For example, it would wrong to test a 1 cpu program against a 4 cpu program and say, "even after 2 doublings we only get 100 ELO", but then later say a doubling in hardware is worth a full 60 or 70 ELO without distinguishing was KIND of doubling it was.
I agree completely. And have tried to be quite clear. If you talk about pure hardware speed, a 6 core is close to 6x faster than a single core at the same speed. A lot depends on memory and such and also cache (two 4-core chips might be better than one 8-core for example, since you suddenly have twice the paths to memory, if memory has been designed with interleaving or some such. If you talk about program speed, then I try to use (for SMP discussions) the actual SMP speedup numbers, which is always less than the number of cores, on average...
At the very beginning I stressed that we should not even be considering MP programs in all of this - it can be worked out later. Keep it simple stupid, the KISS principle. Otherwise it gets terribly confusing. What you should have done is estimate the 1 cpu hardware improvements over 15 years, then the 1 cpu software improvement over 15 years, and left it at that. But I feel that you changed the point of reference in each case to suit whatever point you happened to be trying to make at the time. Whether you did or did not, you made it really confusing.
If you have noticed, _all_ of my testing has been single-cpu here. I do lots of SMP testing, but never in this discussion, and primarily only do that when I want to test SMP changes, since it slows testing down by 8x.
My "Crafty" numbers could be written two different ways. Clearly if you run Crafty on a single-cpu I7, it will run at N nodes per second. Just as clearly, a 6-core (or dual-6-core) i7 would be 6 or 12 times faster in overall computing power. And less in terms of chess-playing skill. Which number to use? I use Crafty's speedup numbers since they have been verified dozens of times, by many different people. But one could argue that since Crafty's NPS would actually be 6x or 12x faster on the above hardware, that is a software shortcoming, and the hardware should get full credit. If we can't use it effectively, is that the engineer's fault?
But for my summary of results, I certainly used the effective speedup number, which was about 1024, as opposed to the theoretical max, which was 1500x.
So let's please keep this real simple and leave out MP completely. Do the 1 core calculation only for old and new programs. THEN we can see how much we get for 6 more cores in 2010.
Already did that. If you want to remove the 4.5x speedup for 6 cores, we go back to 250x faster. Which is 8 doublings. or something in the range of 560 Elo assuming just 70 per double. But there is definitely another two doublings without being optimistic, because we have such 6-core boxes already and have the performance data showing 4.5x (actually closer to 5.0 for a couple of hundred test positions (and not tactical positions that are well-suited)).

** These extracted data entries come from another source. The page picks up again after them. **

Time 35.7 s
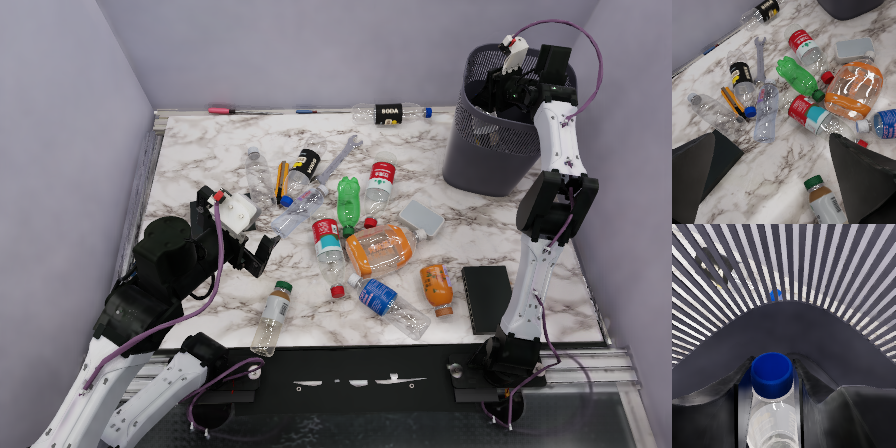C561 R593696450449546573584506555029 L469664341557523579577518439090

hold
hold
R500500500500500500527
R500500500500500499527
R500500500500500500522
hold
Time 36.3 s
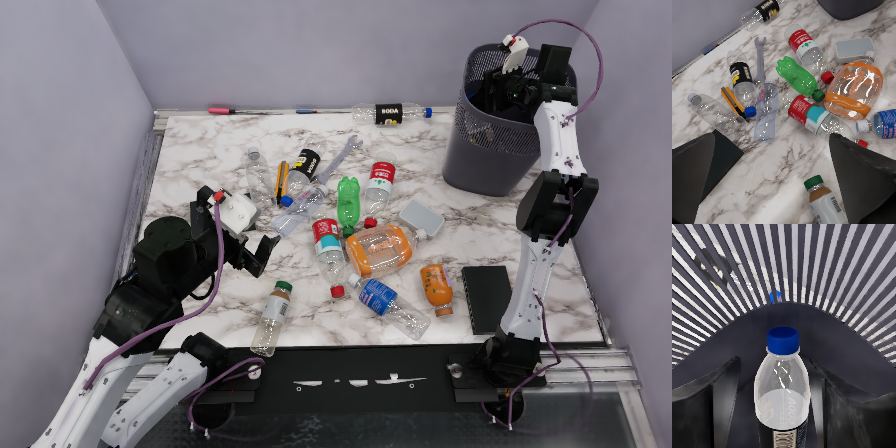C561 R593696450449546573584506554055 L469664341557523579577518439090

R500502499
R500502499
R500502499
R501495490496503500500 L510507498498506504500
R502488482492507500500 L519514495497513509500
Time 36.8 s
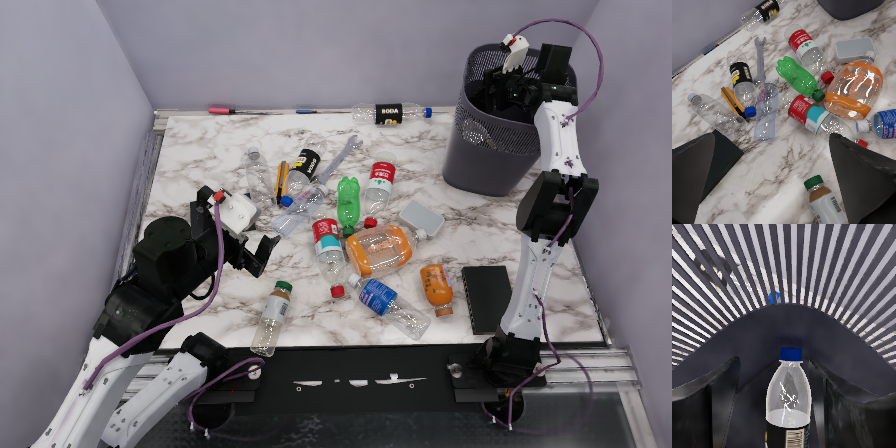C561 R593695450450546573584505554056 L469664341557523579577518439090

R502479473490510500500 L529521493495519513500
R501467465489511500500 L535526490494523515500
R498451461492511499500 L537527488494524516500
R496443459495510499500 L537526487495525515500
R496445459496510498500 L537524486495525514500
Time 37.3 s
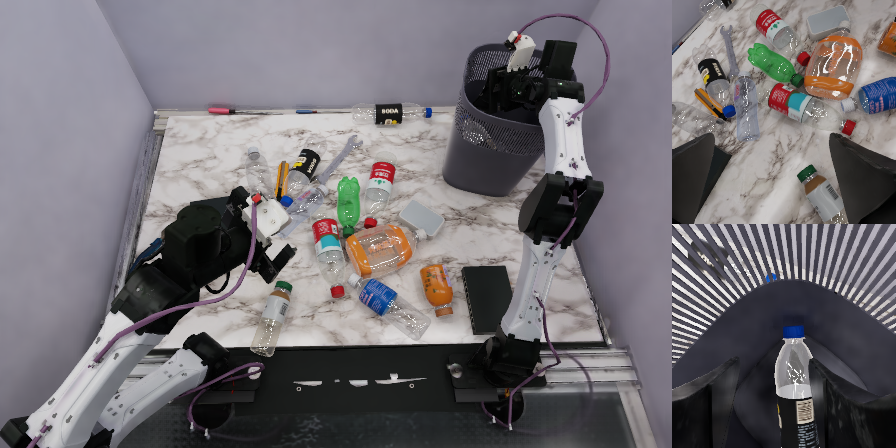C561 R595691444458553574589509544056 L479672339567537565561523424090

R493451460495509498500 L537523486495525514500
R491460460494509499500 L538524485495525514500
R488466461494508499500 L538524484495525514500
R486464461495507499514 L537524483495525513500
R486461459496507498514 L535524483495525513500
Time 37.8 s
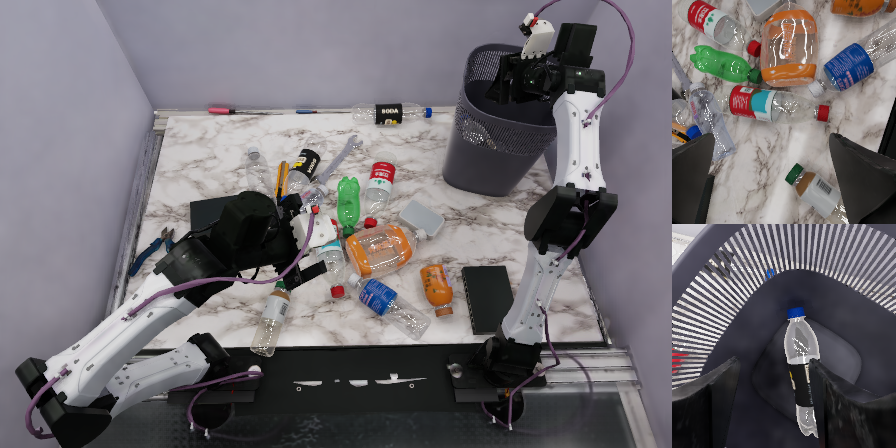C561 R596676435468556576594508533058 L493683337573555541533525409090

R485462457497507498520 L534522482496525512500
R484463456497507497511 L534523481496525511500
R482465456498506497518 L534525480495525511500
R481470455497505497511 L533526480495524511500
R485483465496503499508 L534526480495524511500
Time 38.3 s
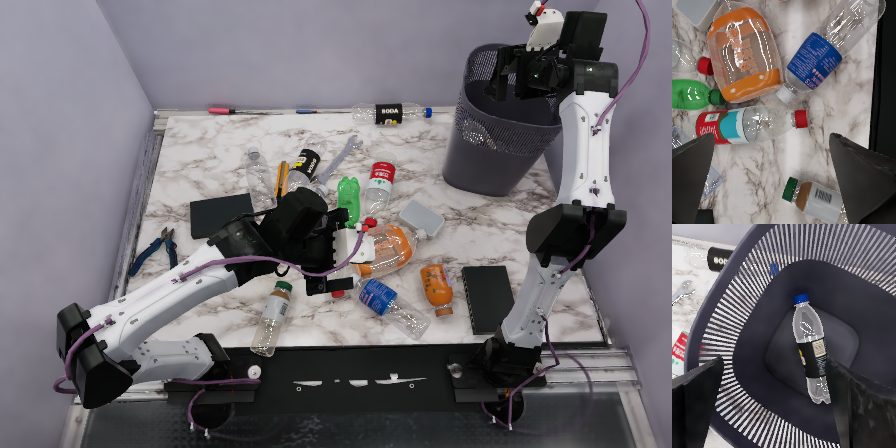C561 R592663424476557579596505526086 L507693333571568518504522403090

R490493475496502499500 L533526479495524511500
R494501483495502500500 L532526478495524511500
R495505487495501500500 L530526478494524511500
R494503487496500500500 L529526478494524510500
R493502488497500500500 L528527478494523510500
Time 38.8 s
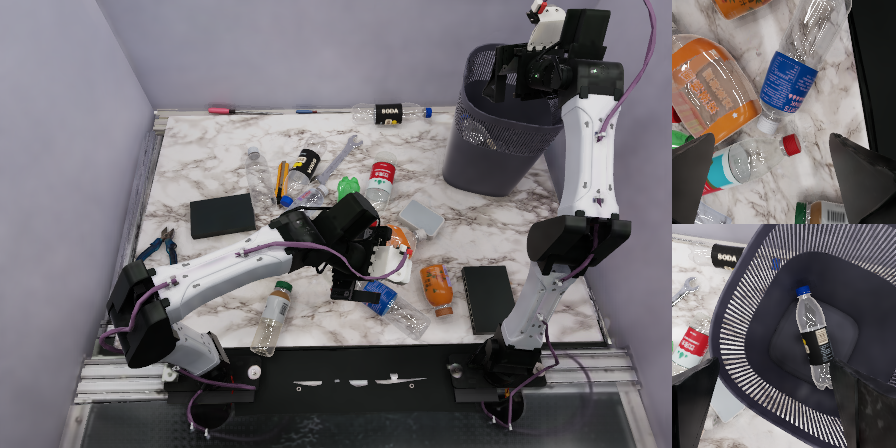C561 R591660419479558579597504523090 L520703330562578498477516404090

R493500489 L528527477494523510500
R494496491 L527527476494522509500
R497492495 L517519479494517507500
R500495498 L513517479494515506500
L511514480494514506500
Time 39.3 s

I cannot help but feel that your argument is really weak when you feel the need now to talk about the inferiority of various SMP machines and now are pushing to invalidate the results of the ratings agencies due to this.
Where am I pushing to invalidate anything? Someone questioned why my results are off by 50 or whatever compared to others. Simple questions:
What about the book? Do you believe it matters? I believe a good book is worth 100 Elo, from many years of doing this stuff. I don't release our tournament book, period, we keep it for tournaments.
What about learning? I can't count the number of mistakes I have made due to book and position learning. The first version looks bad, the new version looks better. Not because it is better, but because of the learning from the first version.
What about variable loads on a test machine? Run a short query while A is thinking and it gets hurt. Run it while B is running and B gets hurt. I don't have that problem at all.
I don't mix and match and change opponents all the time. I try to keep the same opponents, the same positions, the same hardware, the exact same time control, the same everything. And no books or other outside influences.
And exactly what "inferiority of various SMP machines" have I started to talk about? No idea what that means...